Route simple work to cheap models and reserve your powerful models for tasks that actually need them — model tiering makes LLM API costs proportional to the complexity of the work being done, not to the most demanding task in your system.

FAQ

Q: What is the difference between model tiering and model routing? A: Model tiering defines the structure — which models form which tiers and what task types belong to each. Model routing is the mechanism that executes those decisions. Tiering is the strategy; routing is the implementation that puts it in motion.

Q: How do I decide which tasks belong to which tier? A: Run a sample of your actual requests through both a small and a large model, then compare outputs against your specific quality bar. Where the cheaper model meets your standard, assign that tier. Start with your highest-volume, lowest-complexity task type — that is where the largest cost reduction typically lives.

Q: Does model tiering require switching AI providers? A: No. You can tier within a single provider’s model family, or mix providers using a routing proxy like LiteLLM. The provider question is separate from the tiering decision — define your tier structure first, then map tiers to the available models that fit each level.

Expert Takes

From a systems standpoint, model tiering treats token generation as a resource allocation problem. Different tasks have different information-processing requirements. A classification task draws on a narrow slice of the model’s learned representations; a multi-step reasoning task activates broader, more costly computational paths. Sizing the model to the task is not a cost workaround — it is matching the computational substrate to the actual complexity of the output being requested.

In a well-designed LLM integration, model tiering is a configuration decision, not an architecture decision. Tier thresholds live in your routing config, not scattered across application logic. The critical spec is task classification: inputs must be categorized reliably before they reach the router. If your classifier has edge cases, those edge cases become quality bugs at scale. Get the classification layer right first. Once that is solid, the routing itself is straightforward to implement and easy to adjust.

The teams spending the most on LLM APIs are running everything through their largest model because that was the path of least resistance in the prototype phase. Model tiering is the operational shift that separates prototype economics from production economics. When API costs start appearing on your P&L, tiering is not optional — it is the first lever that delivers meaningful reduction without touching your product’s output quality.

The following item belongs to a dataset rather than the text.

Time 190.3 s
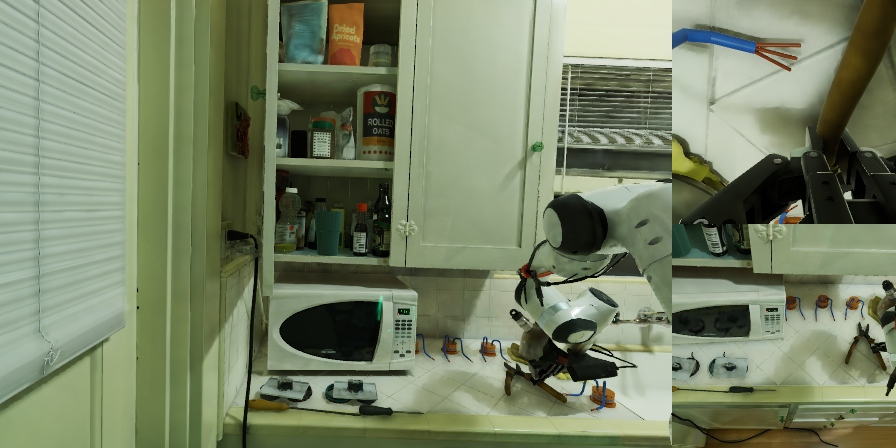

Model tiering optimizes for cost, but the tiers themselves embed assumptions about what counts as simple work. A request routed to a smaller model because it looks like classification might actually require nuanced judgment that the smaller model lacks. The savings are real. The risk is that degraded outputs at high volume can affect decisions that touch real people — and that degradation is invisible without deliberate quality monitoring across all tiers, not just the expensive one.